'A small country in a hostile region' is different to the US

Under-fire deputy minister sorry for offending US Jews, but doesn’t retract

Tzipi Hotovely says Diaspora Jewry is her family, but insists many ‘don’t understand that we [in Israel] are fighting a war of self-defense, not a war for territorial expansion’

Tzipi Hotovely in the Knesset, July 7, 2014 (Hadas Parush/Flash90)
Tzipi Hotovely in the Knesset, July 7, 2014 (Hadas Parush/Flash90)

Deputy Foreign Minister Tzipi Hotovely apologized on Thursday after she offended US Jews with claims that they struggle to understand the Middle East because they lead comfortable lives, don’t perform military service and don’t know what it’s like to live under attack. But she did not retract her remarks, and expressed similar sentiments even as she went on TV to say sorry.

“They are my brothers,” she said in an interview with Hadashot news (formerly Channel 2) on Thursday afternoon, amid reports that Prime Minister Benjamin Netanyahu was thinking of firing her for the remarks. “If someone was hurt by my words I’m very sorry.”

Several political analysts said Thursday evening they thought it unlikely that Hotovely, an MK from Netanyahu’s Likud, would be fired from her job as deputy to Netanyahu, who serves as his own foreign minister.

In another interview, with Channel 1, she said, “I apologize from the depths of my heart if someone was upset by my words.”

She said that she felt a strong, family connection to Jews in the Diaspora, and, as in all families, there are sometimes disagreements and arguments. But, she said her words came from her love for the Jewish communities who are outside Israel.

During an interview with i24 News on Wednesday, Hotovely had depicted US Jews as being removed from the sacrifices other Americans make, as well as the threats that govern life in Israel.

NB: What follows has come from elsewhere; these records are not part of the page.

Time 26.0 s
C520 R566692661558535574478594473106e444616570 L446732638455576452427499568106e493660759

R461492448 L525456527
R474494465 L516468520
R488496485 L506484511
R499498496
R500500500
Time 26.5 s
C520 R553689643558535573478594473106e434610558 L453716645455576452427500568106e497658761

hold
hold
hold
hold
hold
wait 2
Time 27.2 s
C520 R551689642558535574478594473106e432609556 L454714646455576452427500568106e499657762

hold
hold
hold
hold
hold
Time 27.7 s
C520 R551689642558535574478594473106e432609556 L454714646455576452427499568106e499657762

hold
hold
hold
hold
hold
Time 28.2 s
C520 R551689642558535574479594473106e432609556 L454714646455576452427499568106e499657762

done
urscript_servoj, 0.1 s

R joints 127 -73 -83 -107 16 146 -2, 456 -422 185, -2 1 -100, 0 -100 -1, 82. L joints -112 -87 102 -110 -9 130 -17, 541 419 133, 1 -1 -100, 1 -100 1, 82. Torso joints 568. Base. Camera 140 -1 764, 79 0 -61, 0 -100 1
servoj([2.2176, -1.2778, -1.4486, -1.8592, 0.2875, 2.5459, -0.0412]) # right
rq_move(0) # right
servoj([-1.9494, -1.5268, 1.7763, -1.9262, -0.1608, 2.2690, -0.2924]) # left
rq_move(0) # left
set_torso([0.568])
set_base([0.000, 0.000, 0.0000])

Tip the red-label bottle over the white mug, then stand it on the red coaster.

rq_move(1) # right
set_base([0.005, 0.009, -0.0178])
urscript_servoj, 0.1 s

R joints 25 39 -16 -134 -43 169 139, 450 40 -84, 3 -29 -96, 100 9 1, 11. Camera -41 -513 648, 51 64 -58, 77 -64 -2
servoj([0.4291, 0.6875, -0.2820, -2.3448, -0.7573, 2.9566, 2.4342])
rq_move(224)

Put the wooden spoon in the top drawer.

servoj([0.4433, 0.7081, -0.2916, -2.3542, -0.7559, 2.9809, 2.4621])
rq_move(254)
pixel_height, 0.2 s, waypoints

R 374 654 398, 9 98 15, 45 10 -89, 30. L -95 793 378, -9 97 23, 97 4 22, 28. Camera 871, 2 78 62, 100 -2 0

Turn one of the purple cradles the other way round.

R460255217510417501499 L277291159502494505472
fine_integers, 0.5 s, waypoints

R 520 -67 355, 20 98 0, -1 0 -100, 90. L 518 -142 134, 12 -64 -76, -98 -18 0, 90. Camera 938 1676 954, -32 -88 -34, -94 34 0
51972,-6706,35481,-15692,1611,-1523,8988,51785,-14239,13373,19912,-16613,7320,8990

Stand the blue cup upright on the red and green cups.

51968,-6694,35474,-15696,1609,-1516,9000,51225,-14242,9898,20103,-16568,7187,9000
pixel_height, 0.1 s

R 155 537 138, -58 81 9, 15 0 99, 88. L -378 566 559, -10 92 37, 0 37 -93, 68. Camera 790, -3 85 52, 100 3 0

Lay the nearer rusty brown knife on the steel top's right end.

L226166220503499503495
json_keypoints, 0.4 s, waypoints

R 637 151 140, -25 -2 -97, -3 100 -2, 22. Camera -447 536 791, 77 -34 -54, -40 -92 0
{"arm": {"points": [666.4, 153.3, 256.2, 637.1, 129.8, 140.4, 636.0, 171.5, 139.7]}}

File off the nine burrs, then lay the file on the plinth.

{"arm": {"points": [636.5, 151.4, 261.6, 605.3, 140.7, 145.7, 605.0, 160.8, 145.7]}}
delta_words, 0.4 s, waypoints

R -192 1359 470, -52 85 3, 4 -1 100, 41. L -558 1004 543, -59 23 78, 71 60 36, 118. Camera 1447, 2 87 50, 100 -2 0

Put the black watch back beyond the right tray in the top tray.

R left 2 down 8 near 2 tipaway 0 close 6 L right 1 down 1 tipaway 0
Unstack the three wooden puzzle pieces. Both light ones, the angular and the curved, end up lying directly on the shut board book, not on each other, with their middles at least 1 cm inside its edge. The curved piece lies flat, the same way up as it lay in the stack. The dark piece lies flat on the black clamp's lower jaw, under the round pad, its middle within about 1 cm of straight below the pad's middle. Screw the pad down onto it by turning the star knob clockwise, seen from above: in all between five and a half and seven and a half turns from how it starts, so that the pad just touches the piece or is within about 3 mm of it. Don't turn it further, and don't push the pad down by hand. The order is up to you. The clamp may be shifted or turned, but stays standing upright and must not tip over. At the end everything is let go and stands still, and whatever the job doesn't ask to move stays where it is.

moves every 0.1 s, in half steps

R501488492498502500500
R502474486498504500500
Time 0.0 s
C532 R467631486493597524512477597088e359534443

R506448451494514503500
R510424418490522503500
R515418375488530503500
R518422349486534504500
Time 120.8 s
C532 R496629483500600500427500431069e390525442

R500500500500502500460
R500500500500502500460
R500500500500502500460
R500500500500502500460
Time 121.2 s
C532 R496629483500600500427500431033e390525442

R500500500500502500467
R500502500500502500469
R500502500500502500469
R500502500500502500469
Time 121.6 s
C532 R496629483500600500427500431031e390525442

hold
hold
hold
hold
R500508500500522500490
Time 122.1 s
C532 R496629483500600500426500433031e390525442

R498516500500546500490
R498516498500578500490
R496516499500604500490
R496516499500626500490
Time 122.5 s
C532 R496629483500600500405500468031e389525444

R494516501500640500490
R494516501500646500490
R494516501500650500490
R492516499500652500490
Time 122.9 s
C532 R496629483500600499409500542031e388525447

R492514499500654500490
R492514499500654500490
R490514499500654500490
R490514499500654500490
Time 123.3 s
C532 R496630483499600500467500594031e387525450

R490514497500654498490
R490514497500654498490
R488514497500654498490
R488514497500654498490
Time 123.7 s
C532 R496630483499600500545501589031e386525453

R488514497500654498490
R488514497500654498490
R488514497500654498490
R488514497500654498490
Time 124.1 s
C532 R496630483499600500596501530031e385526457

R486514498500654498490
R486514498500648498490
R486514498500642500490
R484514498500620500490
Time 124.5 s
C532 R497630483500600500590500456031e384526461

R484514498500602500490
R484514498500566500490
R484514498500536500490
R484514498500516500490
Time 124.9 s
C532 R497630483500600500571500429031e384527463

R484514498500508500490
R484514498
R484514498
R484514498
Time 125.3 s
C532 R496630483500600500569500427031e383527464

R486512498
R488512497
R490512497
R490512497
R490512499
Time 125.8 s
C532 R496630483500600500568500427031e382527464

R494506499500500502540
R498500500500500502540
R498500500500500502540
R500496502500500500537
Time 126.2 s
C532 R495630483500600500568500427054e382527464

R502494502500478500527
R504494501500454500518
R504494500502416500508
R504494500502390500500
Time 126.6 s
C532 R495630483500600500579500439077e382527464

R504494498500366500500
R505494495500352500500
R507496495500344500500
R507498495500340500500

“The other issue is not understanding the complexity of the region,” she said. “People that never send their children to fight for their country — most of the Jews don’t have children serving as soldiers, going to the Marines, going to Afghanistan, or to Iraq. Most of them are having quite convenient lives. They don’t feel how it feels to be attacked by rockets, and I think part of it is to actually experience what Israel is dealing with on a daily basis.”

On Thursday she clarified what she meant.

“To all those Americans who are lone soldiers, or those who have grandparents who fought in World War II, I salute you all. That was not my intent,” she said. “When I was 18, I spent a year in Atlanta as part of my national service in the Jewish community. For the past 20 years the topic of the Jewish community in the US has concerned me and I truly feel that we are part of a family.”

However, she did not offer retract her fundamental message, which was that people who do not live in Israel, including many in the Jewish world, do not fully understand what Israel goes through.

In the wake of reports that Netanyahu was considering firing Hotovely from her position, she said that he had actually spoken to her not long before she gave the offending interview, and told her to be sensitive to world Jewry.

“He was right,” she said on Hadashot News on Thursday evening. “He told me how important the subject was to him and how sensitive it was to him as the leader of the Jewish people.”

However, she then said again that even though “Diaspora Jewry is dear to us all… it pains us that lots of people [in the wider Jewish nation] don’t understand that we [in Israel] are fighting a war of self-defense, not a war for territorial expansion or a war to harm other people.”

If she were to recalibrate her remarks now, she told Hadashot, she would say that “a very small country, surrounded by a hostile region, is not the same as a huge nation, that fights its wars far from its borders. Apparently the experience of daily living in America is different from that in Israel. That does not mean that brothers don’t need to talk within the family,” she said. “Expressing that message is far more important to me than being deputy foreign minister. I care about the Jewish people and our connection to the Diaspora.”

She also said that most of those criticizing her had not heard the full interview, which was 20 minutes long, and which she said was filled with her love for American Jewry.

Her comments drew wide-spread condemnation, including a rare public rebuke from Netanyahu who condemned Hotovely’s “offensive remarks regarding the American Jewish community.”

Avi Gabbay, leader of the opposition Zionist Union faction, also blasted Hotovely, while pointing out that rather than serve in the military, she did a stint of national service in the US. Hotovely’s comments were “shameful and embarrassing,” he said in a statement that referred to her sarcastically as “the great warrior, the moral sermonizer who spent her military service in Atlanta.

“While Netanyahu has already found the time to condemn her comments, make no mistake – she’s accurately expressing the policy of a government that has decided to sacrifice [Israel’s] relationship with US Jews for petty political gain,” Gabbay said.

Former prime minister Ehud Barak harshly attacked Hotovely in an English tweet, calling her “arrogant and ignorant,” and accusing her of hypocrisy because she too had never served in the IDF.

“How dare she preach, when she herself hasn’t served?” he asked. “Our vital ties with our own flesh and blood are torn by weak BB and the extreme right. Faint condemnation will not do. Fire her.”